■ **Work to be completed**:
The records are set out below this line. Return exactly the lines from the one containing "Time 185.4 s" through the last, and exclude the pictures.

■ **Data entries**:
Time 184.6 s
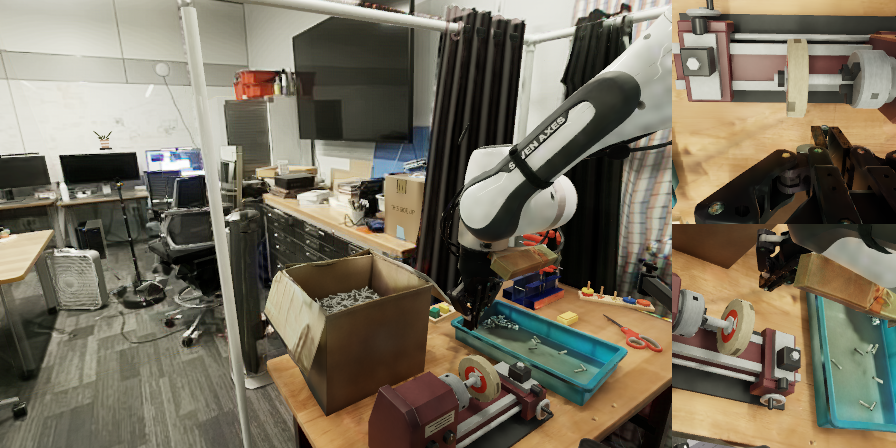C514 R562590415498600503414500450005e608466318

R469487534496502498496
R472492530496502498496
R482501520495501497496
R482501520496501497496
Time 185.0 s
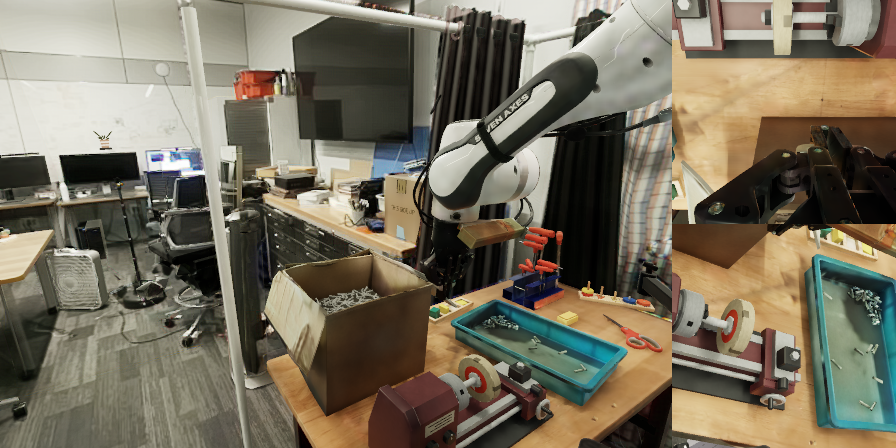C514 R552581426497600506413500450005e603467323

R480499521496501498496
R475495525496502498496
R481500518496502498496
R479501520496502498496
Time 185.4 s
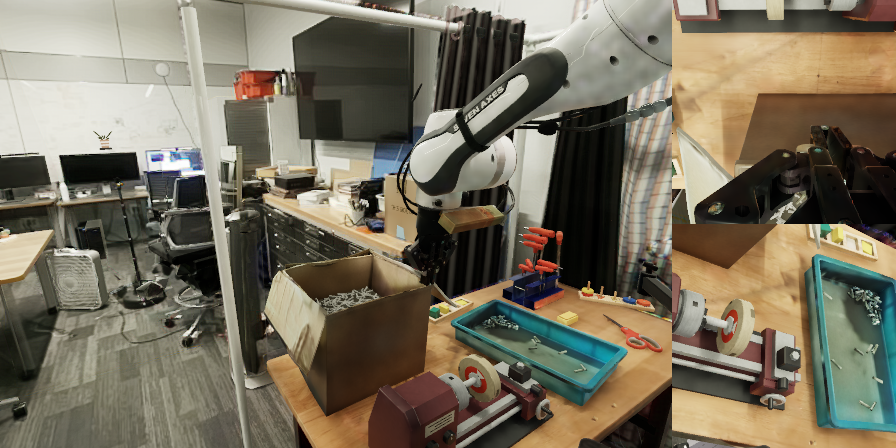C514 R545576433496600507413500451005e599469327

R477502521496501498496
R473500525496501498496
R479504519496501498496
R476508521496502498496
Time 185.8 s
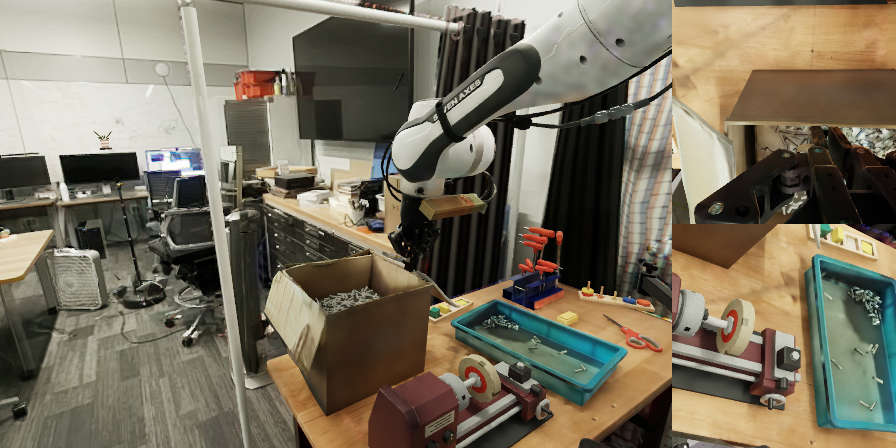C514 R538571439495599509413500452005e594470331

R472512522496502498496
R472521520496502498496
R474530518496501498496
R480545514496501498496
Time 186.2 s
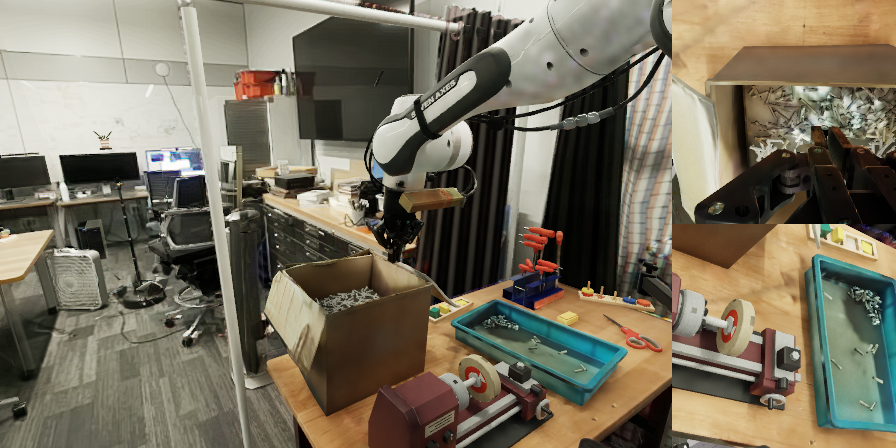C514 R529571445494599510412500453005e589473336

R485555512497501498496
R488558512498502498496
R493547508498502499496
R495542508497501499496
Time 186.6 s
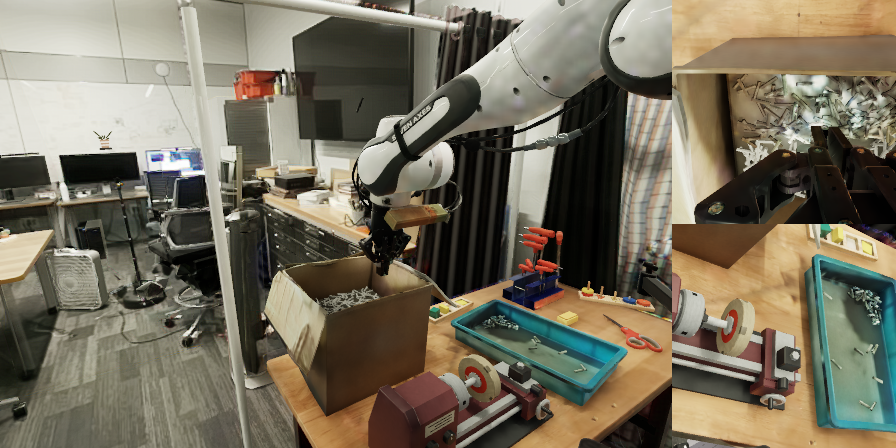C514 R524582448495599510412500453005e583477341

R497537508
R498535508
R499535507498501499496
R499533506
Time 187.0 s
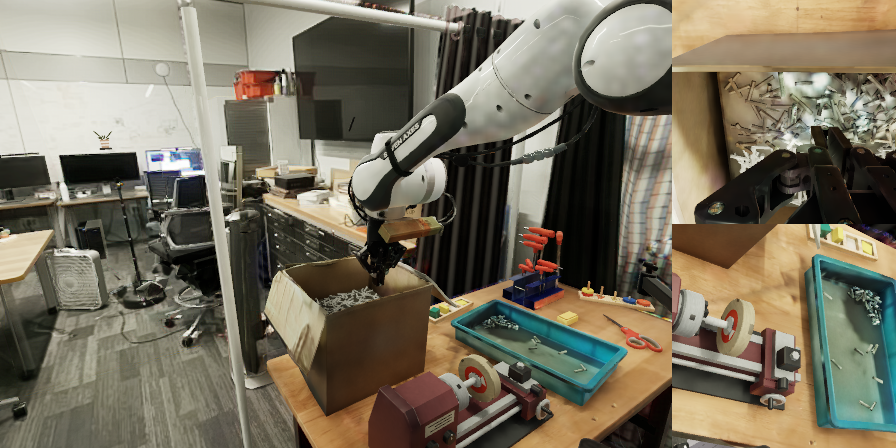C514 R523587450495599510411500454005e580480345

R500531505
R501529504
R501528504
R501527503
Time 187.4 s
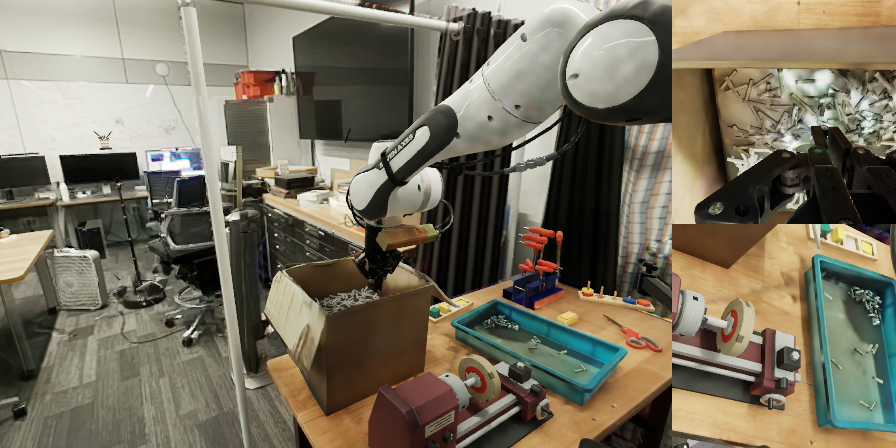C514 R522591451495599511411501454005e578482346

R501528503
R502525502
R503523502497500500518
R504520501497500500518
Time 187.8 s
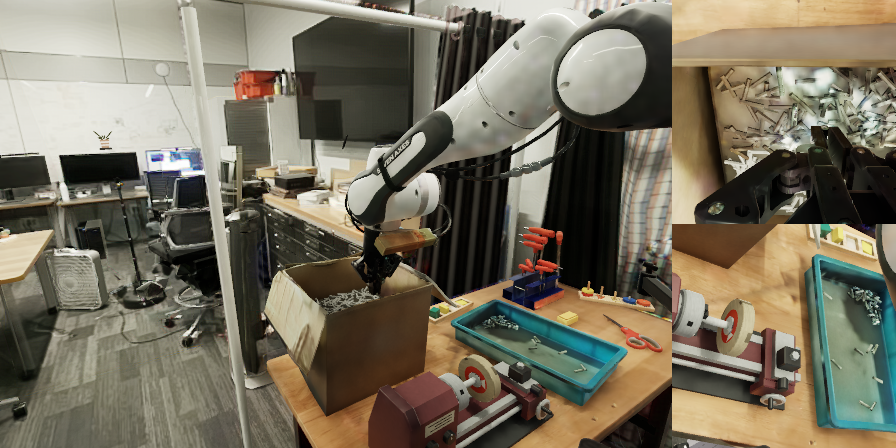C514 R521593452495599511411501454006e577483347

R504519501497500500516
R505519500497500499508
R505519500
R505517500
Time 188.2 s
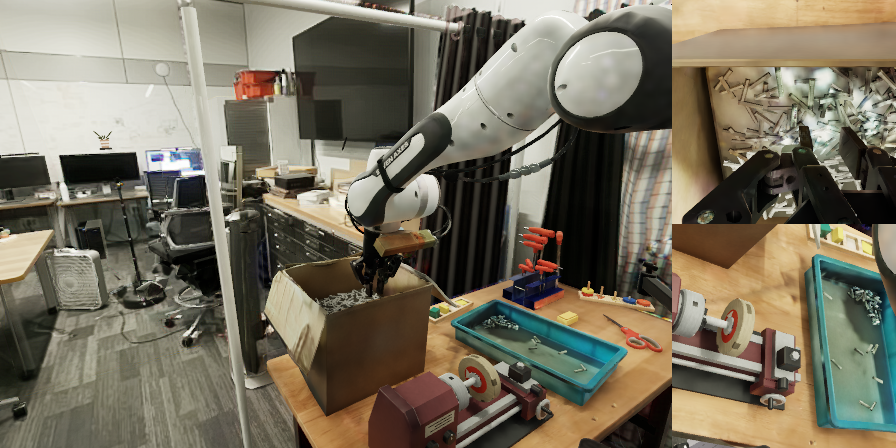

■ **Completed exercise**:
Time 185.4 s
C514 R545576433496600507413500451005e599469327

R477502521496501498496
R473500525496501498496
R479504519496501498496
R476508521496502498496
Time 185.8 s
C514 R538571439495599509413500452005e594470331

R472512522496502498496
R472521520496502498496
R474530518496501498496
R480545514496501498496
Time 186.2 s
C514 R529571445494599510412500453005e589473336

R485555512497501498496
R488558512498502498496
R493547508498502499496
R495542508497501499496
Time 186.6 s
C514 R524582448495599510412500453005e583477341

R497537508
R498535508
R499535507498501499496
R499533506
Time 187.0 s
C514 R523587450495599510411500454005e580480345

R500531505
R501529504
R501528504
R501527503
Time 187.4 s
C514 R522591451495599511411501454005e578482346

R501528503
R502525502
R503523502497500500518
R504520501497500500518
Time 187.8 s
C514 R521593452495599511411501454006e577483347

R504519501497500500516
R505519500497500499508
R505519500
R505517500
Time 188.2 s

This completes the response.